The cytotoxicity was determined by the cell proliferation assay called MTT assay [31]. The activity was quantified by comparing the percentage of viable lung cancer epithelial cells remaining after the treatment in the treated wells and untreated wells of cells. Each of the five concentrations were repeated thrice. Each well of the 96-well microtiter plates were seeded with 5000 cells and incubated overnight for attachment. Then the media from each well was replaced with fresh media containing fixed concentrations of proteins for treatment. The treatments were carried out for 72 h. After 72 h, 100 µL of MTT reagent was added to each well and incubated for three hours at 37 °C. 50 µL of DMSO was added to each well and absorbance was calculated using the plate reader (Tecan, Switzerland). The cytotoxicity was calculated by comparing the cell viability observed in the treated wells to that of the untreated wells based on their respective absorbance.

5.5. Isolation of Plasmid DNA

The total plasmid DNA was isolated from fresh bacterial cultures by alkaline lysis method and purified by alcohol precipitation [32]. The cells were lysed by high pH maintained by NaOH and lysozyme digestion at 37 °C. The cell debris and proteins were separated from the nucleic acids by phenol: chloroform: isoamyl alcohol (25:24:1) precipitation. The nucleic acids were purified by ethanol precipitation overnight at −20 °C. The RNA molecules were digested by RNase enzyme (4 µg/mL) at 37 °C for one hour to obtain plasmid DNA.
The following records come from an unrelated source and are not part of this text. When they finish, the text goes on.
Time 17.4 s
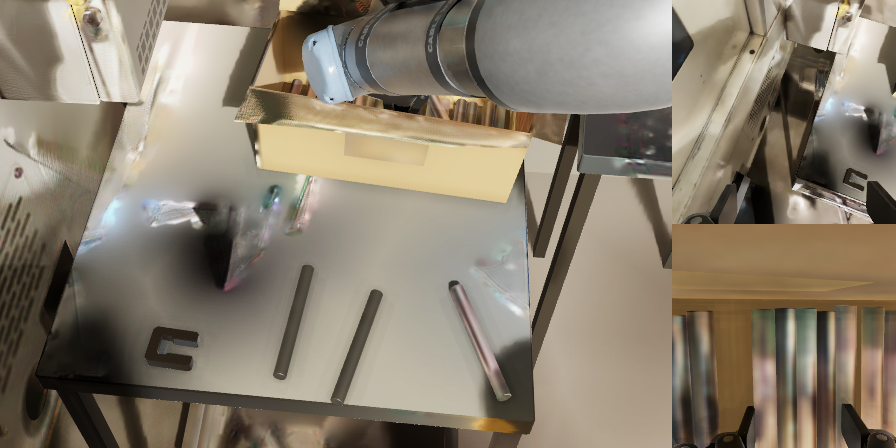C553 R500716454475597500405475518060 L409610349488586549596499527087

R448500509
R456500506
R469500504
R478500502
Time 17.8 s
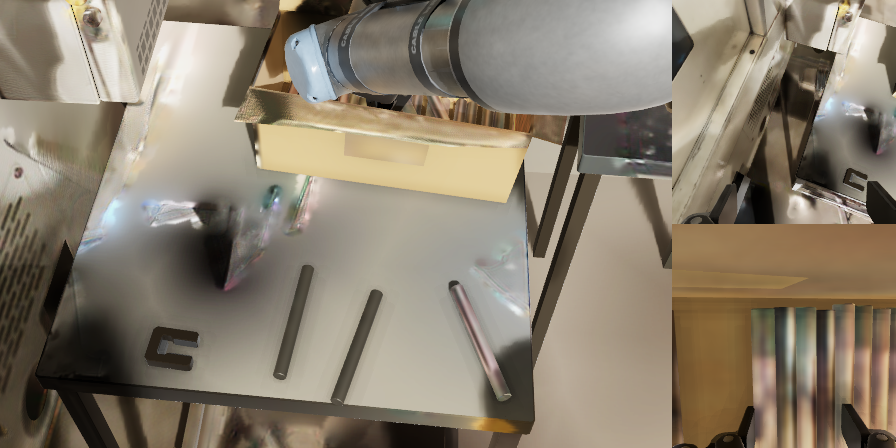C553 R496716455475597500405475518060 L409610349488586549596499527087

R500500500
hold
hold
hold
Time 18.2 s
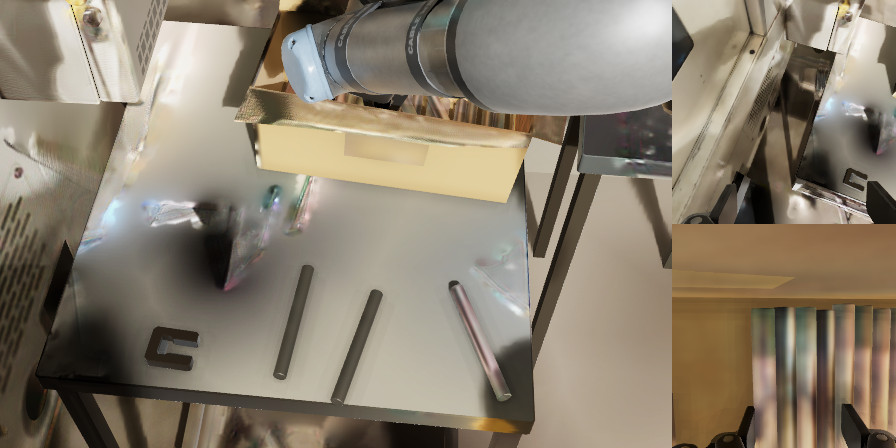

5.6. Exploration of Endotoxin and Parasporin Encoding Genes

The primers were designed or adopted from published articles for the δ-endotoxin genes, parasporin genes and cytolytic (cyt) genes (Table 2). Polymerase chain reactions (PCR) were conducted with these primer sets for each plasmid sample. The reactions were carried out with Qiagen Taq PCR Master Mix Kit (Germany). The cycles for the amplifications included one denaturation step for 5 min at 95 °C followed by 35 cycles consisting of 1 min denaturation at 95 °C, 1 min annealing at the appropriate temperature and 1 min 30 s polymerization at 72 °C. The final extension was set at 72 °C for 7 min. A gel of 1.2% agarose stained with ethidium bromide was used for the visualization of the PCR products by gel electrophoresis.

5.7. Gel Purification and DNA Sequencing of PCR Products

Forty microliters of the PCR product to be sequenced was loaded on a 1% agarose gel and the gel electrophoresis was carried out for one hour at 50 V. The DNA band to be sequenced was cut from the gel by visualizing the same on a gel dock with UV light. The DNA was purified from the gel using QIAquick gel extraction kit from Qiagen (Hilden, Germany), as per the manual instructions. The purified product was then sequenced by Sanger sequencing.
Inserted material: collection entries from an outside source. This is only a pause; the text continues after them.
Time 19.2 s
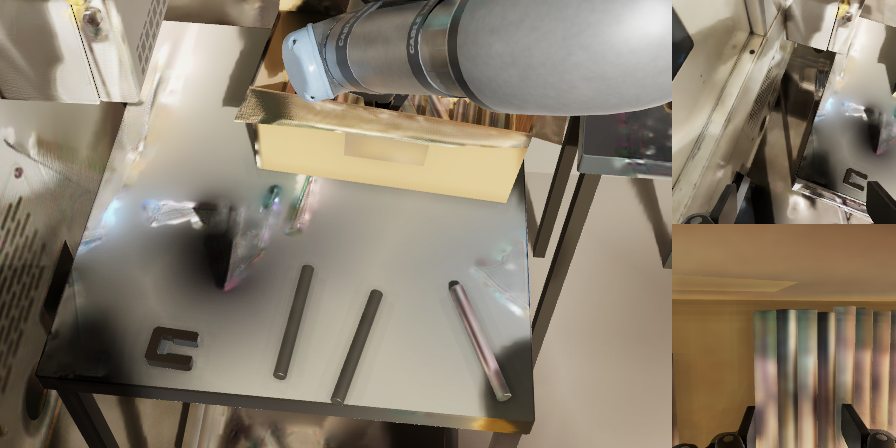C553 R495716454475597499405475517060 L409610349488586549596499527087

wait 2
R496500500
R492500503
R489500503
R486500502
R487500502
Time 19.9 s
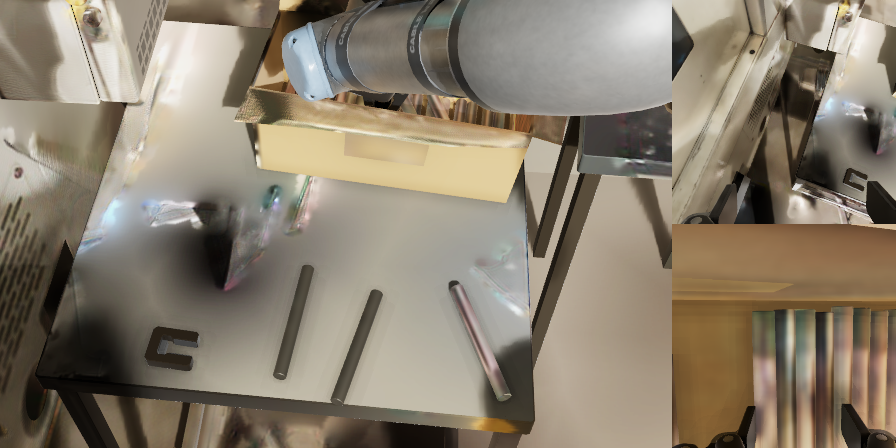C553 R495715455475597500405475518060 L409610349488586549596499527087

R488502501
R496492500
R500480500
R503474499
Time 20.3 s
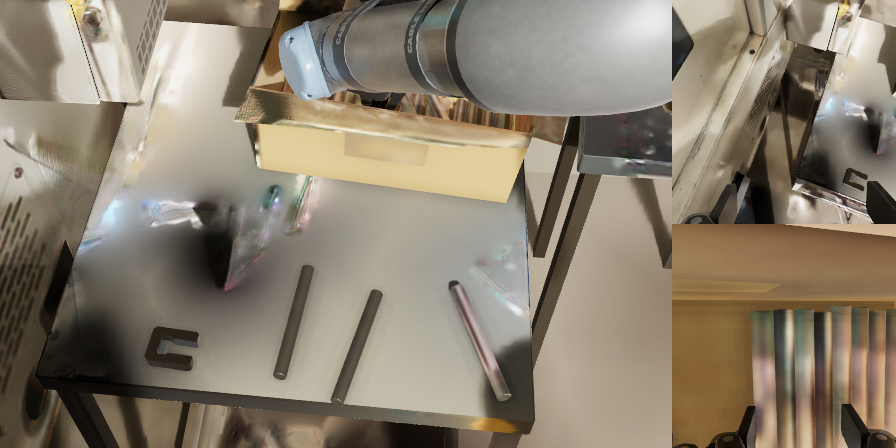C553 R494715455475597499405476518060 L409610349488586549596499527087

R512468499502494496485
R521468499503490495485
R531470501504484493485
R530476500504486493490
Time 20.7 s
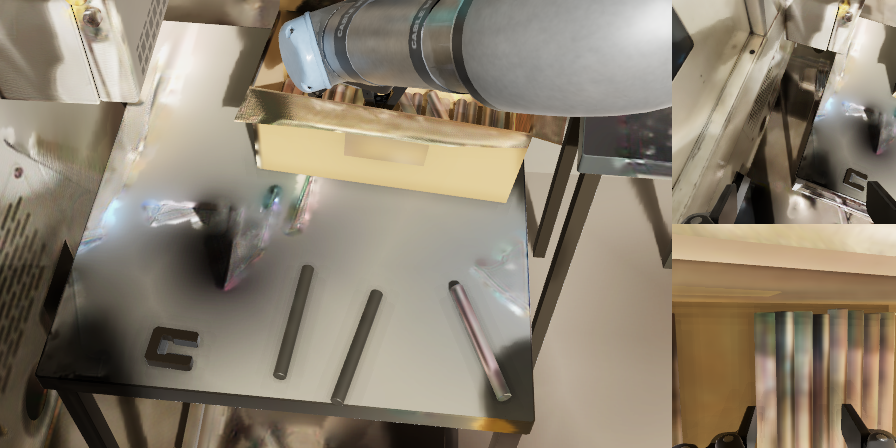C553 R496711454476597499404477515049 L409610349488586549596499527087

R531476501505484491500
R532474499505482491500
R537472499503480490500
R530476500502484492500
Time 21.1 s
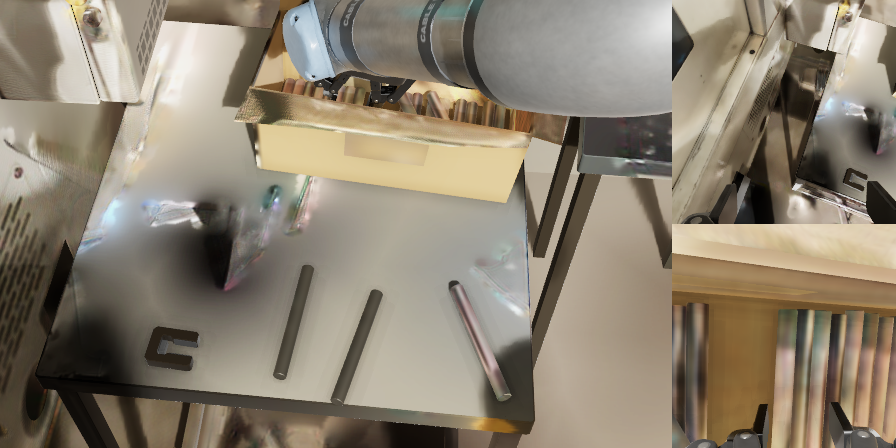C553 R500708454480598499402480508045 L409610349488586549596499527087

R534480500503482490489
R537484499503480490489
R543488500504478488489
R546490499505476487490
5.8. Translation, Alignment and Comparison of Amino Acid Sequences

The DNA sequence obtained from sequencer was translated into amino acid sequence in silico using the translate tool of ExPasy available on Swiss Institute of Bioinformatics research portal. The sequence was aligned to the published sequence of the cyt gene using the pBLAST tool on the National Centre for Biotechnology Information (NCBI) website.
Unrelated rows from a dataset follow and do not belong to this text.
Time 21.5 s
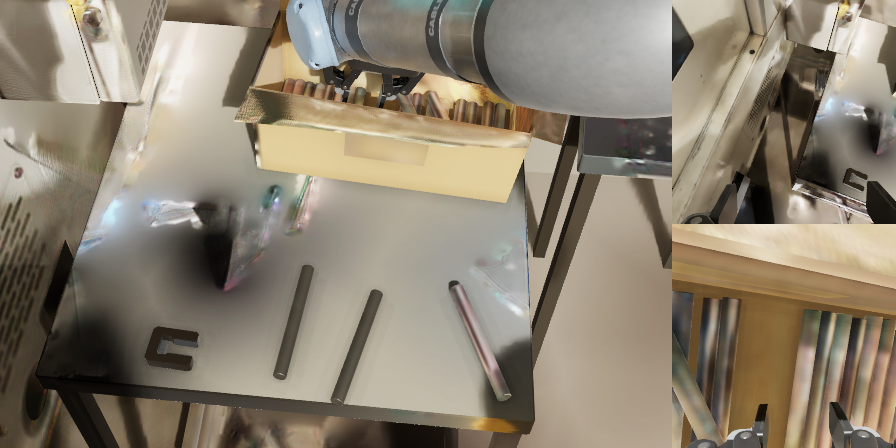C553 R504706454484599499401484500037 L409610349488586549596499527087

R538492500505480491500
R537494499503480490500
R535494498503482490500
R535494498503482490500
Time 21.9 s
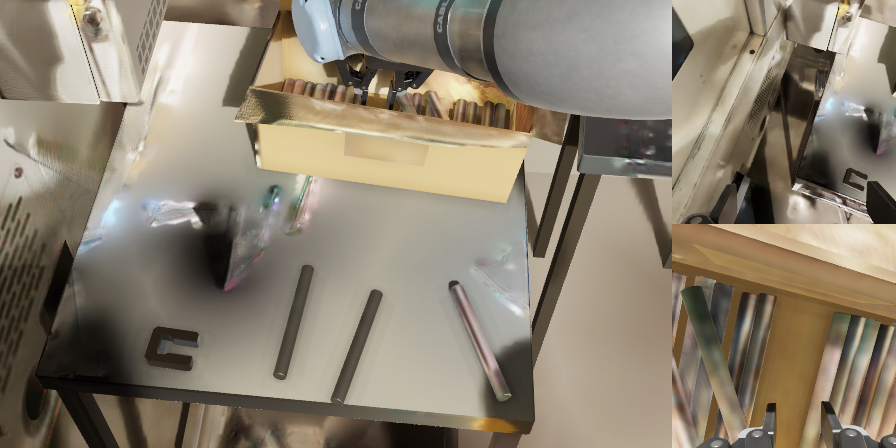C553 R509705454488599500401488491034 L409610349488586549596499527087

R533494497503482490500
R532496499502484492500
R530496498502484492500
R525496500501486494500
5.9. In Silico Structural Homology Comparison of Cyt Proteins

To understand the structural and/or chemical differences among the functional Cyt protein structures of QBT229 and the reference Bt subsp. israelensis H14, their respective amino acid sequences were used to find the in silico structure of the proteins by SWISS-MODEL software [38]. As a reference for the protein modelling, the 3D structure of the Cyt1A1 protein (TRON.3) from Bacillus thuringiensis subsp. israelensis was used. Cohen et al. [39] had modelled the structure of Cyt1A1 protein by X-ray crystallography with a resolution of 2.19 Å. The structures of the two Cyt proteins were compared for any conformational changes due to amino acid replacements. The structures were also compared chemically by applying the different filters of the software including charged regions, hydrophobic regions, polar regions, etc.